New testimony in the ongoing construction cartel prosecution case has revealed the almost humdrum
day-to-day mechanics of rigging tenders on everything from hotels to the Lesotho Highlands Water Project and the Gautrain.
A witness for the Competition Commission has even revealed how cartel members fought with each other because other members were trying to “rip out the guts” of the Gautrain by demanding an embarrassingly high cover price from other cartel members.
Evidence from Kenneth Jones, a now unemployed former general manager at construction firm Aveng’s subsidiary Grinaker, has been cross-examined during the past two weeks.
The hearings deal with the geotechnical subsector of the construction industry – the companies that prepare the ground for large structures by installing reinforced concrete piles and do large-scale grouting to stop water from flowing into foundations.
These hearings, however, still stem from the original 2009 revelations about widespread cartel activity in the construction sector, which has led to major settlements along the way.
According to Jones, the geotechnical cartel involved the companies Esorfranki, Dura-Soltanche Bachy, VNA Piling, Geomechanics, Diabor and Rodio Geotechnics.
They allegedly rigged contracts regarding hotels, stadiums and private industrial facilities.
Jones was retrenched last year and told the tribunal that he was now basically unemployable.
“I have been in geotechnical engineering for more than 30 years. All the people in this country who are involved with geotechnical engineering, and certainly the bigger players, all know that it was myself and Mark Laidlaw who went to the Competition Commission and started this process,” said Jones.
“So there is absolutely no chance that any of those guys will employ me. It does not matter what I say here, and I am fully aware of that.”
According to Jones, the collusion in the sector started as far back as the 1970s.
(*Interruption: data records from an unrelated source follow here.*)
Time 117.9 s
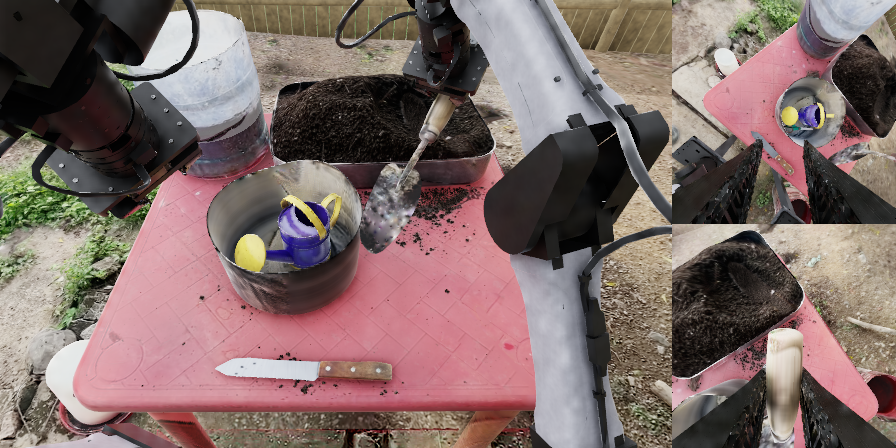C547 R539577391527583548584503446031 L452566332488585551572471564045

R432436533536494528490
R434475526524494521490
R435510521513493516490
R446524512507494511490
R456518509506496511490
Jones testified that his company got involved in the collusion via a joint venture with Rodio on the Lesotho Highlands Water Project in the early 1990s.
In KwaZulu-Natal and Gauteng, the cartel was formalised with the nominal competitors dividing work among themselves using written “scorecards”.
The scorecard would note each tender a member of the cartel got and would be used to calculate who was “ahead” or “behind” on their allocation of work.
In Johannesburg, there were allegedly two different “books” – one for allocating grouting contracts and one for piling contracts.
The organising principle was to maintain everyone’s market share, claimed Jones.
Companies that were not part of the club and who made inroads into the market were called “terrorists”, said Jones.
“There are two ways of making sure that a particular party gets a job. You either cover them, or you may not submit a bid at all – that often happened,” said Jones.
Sometimes the companies would pay each other compensation for losing tenders on purpose, which they called “add-ons”, he said.
According to Jones, there were regional “scorecards” for at least KwaZulu-Natal and Gauteng, where rival companies’ tenders were racked up to determine who should get the next one. The conspirators allegedly called it “The Book” and would refer to the arrangement as the “book club” or the “breakfast club”.
Some of the meetings were held in guest houses in the Johannesburg suburbs of Auckland Park and Fourways, Jones said. On other occasions, they met at their companies’ office or had breakfast meetings in restaurants.
The geotechnical cartel stopped its meetings in 2006, said Jones.
According to Jones, the cartel ended in a “happy divorce” and the companies would still occasionally rig tenders that they were invited to bid for.
Meetings were held once a month and sometimes more often than that, he said.
DON’T OVERDO IT
As a general rule, the cover prices that colluders who wanted to not get the tender provided would be at least 5% higher than the price that was being “covered”.
According to Jones, “we would try and keep the prices reasonably market related” so that the cartel would not be found out.
“The risk was always that the professional teams [of clients] would realise that there was something wrong because the prices were too high. By pricing too high or unrealistically and out of proportion, the cartel would be exposing itself.”
This apparently came to the fore when one of the cartel members demanded a very high cover price for a piece of Gautrain work.
Even if they were only going to submit a cover price, they still needed to prepare some tender documentation and come to a price, said Jones.
The price for the Gautrain job that Jones’ company came to was R50 million. They then offered to cover this price for their competitor.
Dura then allegedly came back demanding that they cover them for R60 million, Jones said.
“We felt that was excessive. Our term was ‘they were ripping the guts out of it’, and we felt that it would be embarrassing for us to put in a cover price of that magnitude.”
He recounted that this caused heated arguments, and executives from the different companies shouted at each other over the phone.
Jones’s testimony, including the anecdote about the Gautrain, is contested by other parties.
Dirk Vetten, a lawyer at the proceedings for Esorfranki, accused Jones of fabricating evidence.
There have been a number of settlements from the geotechnical companies already.
There have been three settlements from the group, with Dura paying a R1 million fine and Geomechanics paying R1.65 million.
Rodio has settled for just under R900 000, but Esorfranki is opposing the case.